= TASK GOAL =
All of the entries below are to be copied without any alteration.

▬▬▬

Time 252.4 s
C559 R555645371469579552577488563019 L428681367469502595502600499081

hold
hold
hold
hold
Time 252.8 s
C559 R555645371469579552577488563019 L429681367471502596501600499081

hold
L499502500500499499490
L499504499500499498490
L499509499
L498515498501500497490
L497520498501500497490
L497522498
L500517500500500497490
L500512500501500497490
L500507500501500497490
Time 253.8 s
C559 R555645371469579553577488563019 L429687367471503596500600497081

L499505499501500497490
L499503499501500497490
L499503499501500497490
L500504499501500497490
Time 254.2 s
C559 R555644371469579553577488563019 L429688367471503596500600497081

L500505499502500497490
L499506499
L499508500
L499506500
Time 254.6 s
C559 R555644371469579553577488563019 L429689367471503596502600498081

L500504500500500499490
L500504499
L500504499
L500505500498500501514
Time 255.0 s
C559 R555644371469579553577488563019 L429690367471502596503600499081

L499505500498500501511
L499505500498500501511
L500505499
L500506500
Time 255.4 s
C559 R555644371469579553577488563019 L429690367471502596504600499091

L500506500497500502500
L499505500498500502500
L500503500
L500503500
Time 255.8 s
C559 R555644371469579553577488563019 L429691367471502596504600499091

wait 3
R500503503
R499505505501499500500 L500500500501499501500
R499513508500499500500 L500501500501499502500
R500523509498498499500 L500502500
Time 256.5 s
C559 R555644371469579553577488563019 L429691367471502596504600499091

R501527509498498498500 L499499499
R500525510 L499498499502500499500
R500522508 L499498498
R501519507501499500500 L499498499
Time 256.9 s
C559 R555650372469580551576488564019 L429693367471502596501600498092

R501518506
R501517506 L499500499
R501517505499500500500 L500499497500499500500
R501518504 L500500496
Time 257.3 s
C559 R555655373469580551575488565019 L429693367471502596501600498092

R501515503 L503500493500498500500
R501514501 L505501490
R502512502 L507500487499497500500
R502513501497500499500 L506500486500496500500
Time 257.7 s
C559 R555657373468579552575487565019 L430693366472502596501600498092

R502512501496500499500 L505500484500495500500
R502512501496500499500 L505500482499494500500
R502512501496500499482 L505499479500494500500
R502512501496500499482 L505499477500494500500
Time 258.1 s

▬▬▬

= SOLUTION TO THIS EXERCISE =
Time 252.4 s
C559 R555645371469579552577488563019 L428681367469502595502600499081

hold
hold
hold
hold
Time 252.8 s
C559 R555645371469579552577488563019 L429681367471502596501600499081

hold
L499502500500499499490
L499504499500499498490
L499509499
L498515498501500497490
L497520498501500497490
L497522498
L500517500500500497490
L500512500501500497490
L500507500501500497490
Time 253.8 s
C559 R555645371469579553577488563019 L429687367471503596500600497081

L499505499501500497490
L499503499501500497490
L499503499501500497490
L500504499501500497490
Time 254.2 s
C559 R555644371469579553577488563019 L429688367471503596500600497081

L500505499502500497490
L499506499
L499508500
L499506500
Time 254.6 s
C559 R555644371469579553577488563019 L429689367471503596502600498081

L500504500500500499490
L500504499
L500504499
L500505500498500501514
Time 255.0 s
C559 R555644371469579553577488563019 L429690367471502596503600499081

L499505500498500501511
L499505500498500501511
L500505499
L500506500
Time 255.4 s
C559 R555644371469579553577488563019 L429690367471502596504600499091

L500506500497500502500
L499505500498500502500
L500503500
L500503500
Time 255.8 s
C559 R555644371469579553577488563019 L429691367471502596504600499091

wait 3
R500503503
R499505505501499500500 L500500500501499501500
R499513508500499500500 L500501500501499502500
R500523509498498499500 L500502500
Time 256.5 s
C559 R555644371469579553577488563019 L429691367471502596504600499091

R501527509498498498500 L499499499
R500525510 L499498499502500499500
R500522508 L499498498
R501519507501499500500 L499498499
Time 256.9 s
C559 R555650372469580551576488564019 L429693367471502596501600498092

R501518506
R501517506 L499500499
R501517505499500500500 L500499497500499500500
R501518504 L500500496
Time 257.3 s
C559 R555655373469580551575488565019 L429693367471502596501600498092

R501515503 L503500493500498500500
R501514501 L505501490
R502512502 L507500487499497500500
R502513501497500499500 L506500486500496500500
Time 257.7 s
C559 R555657373468579552575487565019 L430693366472502596501600498092

R502512501496500499500 L505500484500495500500
R502512501496500499500 L505500482499494500500
R502512501496500499482 L505499479500494500500
R502512501496500499482 L505499477500494500500
Time 258.1 s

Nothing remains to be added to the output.